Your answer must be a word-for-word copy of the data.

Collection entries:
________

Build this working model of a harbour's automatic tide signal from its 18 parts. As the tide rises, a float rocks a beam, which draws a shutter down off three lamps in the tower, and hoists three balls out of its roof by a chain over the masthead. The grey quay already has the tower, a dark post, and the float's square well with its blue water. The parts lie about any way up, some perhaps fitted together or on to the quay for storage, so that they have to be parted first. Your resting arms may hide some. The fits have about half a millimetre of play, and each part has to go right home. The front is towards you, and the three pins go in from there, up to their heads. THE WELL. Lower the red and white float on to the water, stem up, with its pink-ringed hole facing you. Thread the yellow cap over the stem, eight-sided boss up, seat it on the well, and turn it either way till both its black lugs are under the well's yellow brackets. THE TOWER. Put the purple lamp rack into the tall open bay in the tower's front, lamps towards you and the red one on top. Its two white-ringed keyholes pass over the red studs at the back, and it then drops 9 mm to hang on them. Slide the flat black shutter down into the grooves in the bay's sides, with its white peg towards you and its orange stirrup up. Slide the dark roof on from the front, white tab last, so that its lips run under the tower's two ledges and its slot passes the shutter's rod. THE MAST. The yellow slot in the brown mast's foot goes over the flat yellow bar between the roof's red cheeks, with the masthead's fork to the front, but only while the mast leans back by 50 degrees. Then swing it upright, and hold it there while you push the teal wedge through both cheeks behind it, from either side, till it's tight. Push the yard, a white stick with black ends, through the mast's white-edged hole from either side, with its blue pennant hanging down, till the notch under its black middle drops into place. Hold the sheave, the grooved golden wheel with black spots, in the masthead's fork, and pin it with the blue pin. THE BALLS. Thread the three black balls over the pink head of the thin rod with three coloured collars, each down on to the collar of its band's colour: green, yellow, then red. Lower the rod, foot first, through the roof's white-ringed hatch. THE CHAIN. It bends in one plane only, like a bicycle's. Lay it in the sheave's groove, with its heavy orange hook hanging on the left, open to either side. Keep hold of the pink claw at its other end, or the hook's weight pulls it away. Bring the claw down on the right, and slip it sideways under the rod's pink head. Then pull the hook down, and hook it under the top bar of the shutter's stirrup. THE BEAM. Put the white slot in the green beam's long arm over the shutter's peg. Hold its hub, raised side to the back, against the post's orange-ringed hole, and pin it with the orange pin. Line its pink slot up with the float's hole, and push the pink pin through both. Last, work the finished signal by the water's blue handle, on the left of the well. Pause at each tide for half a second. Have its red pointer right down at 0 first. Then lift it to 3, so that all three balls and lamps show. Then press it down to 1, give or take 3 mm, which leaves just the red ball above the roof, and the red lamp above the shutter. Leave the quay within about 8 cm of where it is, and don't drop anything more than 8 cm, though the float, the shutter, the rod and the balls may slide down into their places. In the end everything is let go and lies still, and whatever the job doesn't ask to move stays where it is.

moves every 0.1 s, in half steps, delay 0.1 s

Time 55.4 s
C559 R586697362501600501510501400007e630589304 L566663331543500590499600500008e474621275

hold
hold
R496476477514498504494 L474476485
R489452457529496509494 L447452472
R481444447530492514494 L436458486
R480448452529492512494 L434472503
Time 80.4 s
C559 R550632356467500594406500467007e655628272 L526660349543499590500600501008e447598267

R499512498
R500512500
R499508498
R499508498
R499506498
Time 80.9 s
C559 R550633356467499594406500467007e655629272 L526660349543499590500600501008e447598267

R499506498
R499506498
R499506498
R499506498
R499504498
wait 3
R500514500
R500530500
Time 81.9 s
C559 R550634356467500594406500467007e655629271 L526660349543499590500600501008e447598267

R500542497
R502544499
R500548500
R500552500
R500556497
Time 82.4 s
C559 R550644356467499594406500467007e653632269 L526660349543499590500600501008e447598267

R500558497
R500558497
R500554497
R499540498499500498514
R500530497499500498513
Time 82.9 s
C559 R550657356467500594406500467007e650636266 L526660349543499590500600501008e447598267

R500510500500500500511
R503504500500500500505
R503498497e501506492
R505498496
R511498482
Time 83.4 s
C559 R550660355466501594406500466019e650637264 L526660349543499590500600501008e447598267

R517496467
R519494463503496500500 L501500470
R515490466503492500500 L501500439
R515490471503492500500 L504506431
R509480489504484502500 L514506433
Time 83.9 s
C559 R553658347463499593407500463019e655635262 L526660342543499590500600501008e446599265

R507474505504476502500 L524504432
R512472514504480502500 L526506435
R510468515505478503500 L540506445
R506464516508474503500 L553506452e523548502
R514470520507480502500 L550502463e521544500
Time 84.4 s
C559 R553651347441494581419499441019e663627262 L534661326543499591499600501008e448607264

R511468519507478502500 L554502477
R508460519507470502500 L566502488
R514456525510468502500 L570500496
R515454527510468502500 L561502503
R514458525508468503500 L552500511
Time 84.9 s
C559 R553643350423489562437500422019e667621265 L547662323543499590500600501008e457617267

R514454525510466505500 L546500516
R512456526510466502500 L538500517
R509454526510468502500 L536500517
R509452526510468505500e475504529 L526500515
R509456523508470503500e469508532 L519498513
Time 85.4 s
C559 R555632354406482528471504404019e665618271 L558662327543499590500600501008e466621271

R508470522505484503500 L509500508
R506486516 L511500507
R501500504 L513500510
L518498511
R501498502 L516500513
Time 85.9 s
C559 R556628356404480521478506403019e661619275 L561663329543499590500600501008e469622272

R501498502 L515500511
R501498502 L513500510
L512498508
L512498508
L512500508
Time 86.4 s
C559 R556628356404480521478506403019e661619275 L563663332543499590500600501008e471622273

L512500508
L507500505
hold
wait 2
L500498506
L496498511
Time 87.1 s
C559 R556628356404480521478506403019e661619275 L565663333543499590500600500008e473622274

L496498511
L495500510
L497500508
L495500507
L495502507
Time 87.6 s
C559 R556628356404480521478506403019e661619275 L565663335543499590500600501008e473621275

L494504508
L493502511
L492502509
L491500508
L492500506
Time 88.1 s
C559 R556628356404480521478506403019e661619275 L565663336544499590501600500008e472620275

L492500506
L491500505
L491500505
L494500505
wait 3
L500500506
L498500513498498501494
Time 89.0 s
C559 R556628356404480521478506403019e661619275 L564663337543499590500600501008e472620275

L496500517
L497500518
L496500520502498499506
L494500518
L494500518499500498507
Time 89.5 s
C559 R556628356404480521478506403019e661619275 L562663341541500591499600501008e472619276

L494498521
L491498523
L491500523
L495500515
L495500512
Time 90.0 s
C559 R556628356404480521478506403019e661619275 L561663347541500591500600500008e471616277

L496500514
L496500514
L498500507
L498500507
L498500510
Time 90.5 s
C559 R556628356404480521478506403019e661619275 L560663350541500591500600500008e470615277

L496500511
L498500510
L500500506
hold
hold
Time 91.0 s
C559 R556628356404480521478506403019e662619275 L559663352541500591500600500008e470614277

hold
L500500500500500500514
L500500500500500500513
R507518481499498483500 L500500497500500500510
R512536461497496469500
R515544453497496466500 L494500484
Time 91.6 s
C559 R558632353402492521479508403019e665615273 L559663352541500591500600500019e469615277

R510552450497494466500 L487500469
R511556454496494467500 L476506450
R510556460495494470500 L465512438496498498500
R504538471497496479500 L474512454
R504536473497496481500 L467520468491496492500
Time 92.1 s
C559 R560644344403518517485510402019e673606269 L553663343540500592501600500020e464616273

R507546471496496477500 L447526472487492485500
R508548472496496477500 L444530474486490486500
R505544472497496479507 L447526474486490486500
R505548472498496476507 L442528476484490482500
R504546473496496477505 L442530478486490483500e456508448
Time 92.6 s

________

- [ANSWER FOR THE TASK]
Build this working model of a harbour's automatic tide signal from its 18 parts. As the tide rises, a float rocks a beam, which draws a shutter down off three lamps in the tower, and hoists three balls out of its roof by a chain over the masthead. The grey quay already has the tower, a dark post, and the float's square well with its blue water. The parts lie about any way up, some perhaps fitted together or on to the quay for storage, so that they have to be parted first. Your resting arms may hide some. The fits have about half a millimetre of play, and each part has to go right home. The front is towards you, and the three pins go in from there, up to their heads. THE WELL. Lower the red and white float on to the water, stem up, with its pink-ringed hole facing you. Thread the yellow cap over the stem, eight-sided boss up, seat it on the well, and turn it either way till both its black lugs are under the well's yellow brackets. THE TOWER. Put the purple lamp rack into the tall open bay in the tower's front, lamps towards you and the red one on top. Its two white-ringed keyholes pass over the red studs at the back, and it then drops 9 mm to hang on them. Slide the flat black shutter down into the grooves in the bay's sides, with its white peg towards you and its orange stirrup up. Slide the dark roof on from the front, white tab last, so that its lips run under the tower's two ledges and its slot passes the shutter's rod. THE MAST. The yellow slot in the brown mast's foot goes over the flat yellow bar between the roof's red cheeks, with the masthead's fork to the front, but only while the mast leans back by 50 degrees. Then swing it upright, and hold it there while you push the teal wedge through both cheeks behind it, from either side, till it's tight. Push the yard, a white stick with black ends, through the mast's white-edged hole from either side, with its blue pennant hanging down, till the notch under its black middle drops into place. Hold the sheave, the grooved golden wheel with black spots, in the masthead's fork, and pin it with the blue pin. THE BALLS. Thread the three black balls over the pink head of the thin rod with three coloured collars, each down on to the collar of its band's colour: green, yellow, then red. Lower the rod, foot first, through the roof's white-ringed hatch. THE CHAIN. It bends in one plane only, like a bicycle's. Lay it in the sheave's groove, with its heavy orange hook hanging on the left, open to either side. Keep hold of the pink claw at its other end, or the hook's weight pulls it away. Bring the claw down on the right, and slip it sideways under the rod's pink head. Then pull the hook down, and hook it under the top bar of the shutter's stirrup. THE BEAM. Put the white slot in the green beam's long arm over the shutter's peg. Hold its hub, raised side to the back, against the post's orange-ringed hole, and pin it with the orange pin. Line its pink slot up with the float's hole, and push the pink pin through both. Last, work the finished signal by the water's blue handle, on the left of the well. Pause at each tide for half a second. Have its red pointer right down at 0 first. Then lift it to 3, so that all three balls and lamps show. Then press it down to 1, give or take 3 mm, which leaves just the red ball above the roof, and the red lamp above the shutter. Leave the quay within about 8 cm of where it is, and don't drop anything more than 8 cm, though the float, the shutter, the rod and the balls may slide down into their places. In the end everything is let go and lies still, and whatever the job doesn't ask to move stays where it is.

moves every 0.1 s, in half steps, delay 0.1 s

Time 55.4 s
C559 R586697362501600501510501400007e630589304 L566663331543500590499600500008e474621275

hold
hold
R496476477514498504494 L474476485
R489452457529496509494 L447452472
R481444447530492514494 L436458486
R480448452529492512494 L434472503
Time 80.4 s
C559 R550632356467500594406500467007e655628272 L526660349543499590500600501008e447598267

R499512498
R500512500
R499508498
R499508498
R499506498
Time 80.9 s
C559 R550633356467499594406500467007e655629272 L526660349543499590500600501008e447598267

R499506498
R499506498
R499506498
R499506498
R499504498
wait 3
R500514500
R500530500
Time 81.9 s
C559 R550634356467500594406500467007e655629271 L526660349543499590500600501008e447598267

R500542497
R502544499
R500548500
R500552500
R500556497
Time 82.4 s
C559 R550644356467499594406500467007e653632269 L526660349543499590500600501008e447598267

R500558497
R500558497
R500554497
R499540498499500498514
R500530497499500498513
Time 82.9 s
C559 R550657356467500594406500467007e650636266 L526660349543499590500600501008e447598267

R500510500500500500511
R503504500500500500505
R503498497e501506492
R505498496
R511498482
Time 83.4 s
C559 R550660355466501594406500466019e650637264 L526660349543499590500600501008e447598267

R517496467
R519494463503496500500 L501500470
R515490466503492500500 L501500439
R515490471503492500500 L504506431
R509480489504484502500 L514506433
Time 83.9 s
C559 R553658347463499593407500463019e655635262 L526660342543499590500600501008e446599265

R507474505504476502500 L524504432
R512472514504480502500 L526506435
R510468515505478503500 L540506445
R506464516508474503500 L553506452e523548502
R514470520507480502500 L550502463e521544500
Time 84.4 s
C559 R553651347441494581419499441019e663627262 L534661326543499591499600501008e448607264

R511468519507478502500 L554502477
R508460519507470502500 L566502488
R514456525510468502500 L570500496
R515454527510468502500 L561502503
R514458525508468503500 L552500511
Time 84.9 s
C559 R553643350423489562437500422019e667621265 L547662323543499590500600501008e457617267

R514454525510466505500 L546500516
R512456526510466502500 L538500517
R509454526510468502500 L536500517
R509452526510468505500e475504529 L526500515
R509456523508470503500e469508532 L519498513
Time 85.4 s
C559 R555632354406482528471504404019e665618271 L558662327543499590500600501008e466621271

R508470522505484503500 L509500508
R506486516 L511500507
R501500504 L513500510
L518498511
R501498502 L516500513
Time 85.9 s
C559 R556628356404480521478506403019e661619275 L561663329543499590500600501008e469622272

R501498502 L515500511
R501498502 L513500510
L512498508
L512498508
L512500508
Time 86.4 s
C559 R556628356404480521478506403019e661619275 L563663332543499590500600501008e471622273

L512500508
L507500505
hold
wait 2
L500498506
L496498511
Time 87.1 s
C559 R556628356404480521478506403019e661619275 L565663333543499590500600500008e473622274

L496498511
L495500510
L497500508
L495500507
L495502507
Time 87.6 s
C559 R556628356404480521478506403019e661619275 L565663335543499590500600501008e473621275

L494504508
L493502511
L492502509
L491500508
L492500506
Time 88.1 s
C559 R556628356404480521478506403019e661619275 L565663336544499590501600500008e472620275

L492500506
L491500505
L491500505
L494500505
wait 3
L500500506
L498500513498498501494
Time 89.0 s
C559 R556628356404480521478506403019e661619275 L564663337543499590500600501008e472620275

L496500517
L497500518
L496500520502498499506
L494500518
L494500518499500498507
Time 89.5 s
C559 R556628356404480521478506403019e661619275 L562663341541500591499600501008e472619276

L494498521
L491498523
L491500523
L495500515
L495500512
Time 90.0 s
C559 R556628356404480521478506403019e661619275 L561663347541500591500600500008e471616277

L496500514
L496500514
L498500507
L498500507
L498500510
Time 90.5 s
C559 R556628356404480521478506403019e661619275 L560663350541500591500600500008e470615277

L496500511
L498500510
L500500506
hold
hold
Time 91.0 s
C559 R556628356404480521478506403019e662619275 L559663352541500591500600500008e470614277

hold
L500500500500500500514
L500500500500500500513
R507518481499498483500 L500500497500500500510
R512536461497496469500
R515544453497496466500 L494500484
Time 91.6 s
C559 R558632353402492521479508403019e665615273 L559663352541500591500600500019e469615277

R510552450497494466500 L487500469
R511556454496494467500 L476506450
R510556460495494470500 L465512438496498498500
R504538471497496479500 L474512454
R504536473497496481500 L467520468491496492500
Time 92.1 s
C559 R560644344403518517485510402019e673606269 L553663343540500592501600500020e464616273

R507546471496496477500 L447526472487492485500
R508548472496496477500 L444530474486490486500
R505544472497496479507 L447526474486490486500
R505548472498496476507 L442528476484490482500
R504546473496496477505 L442530478486490483500e456508448
Time 92.6 s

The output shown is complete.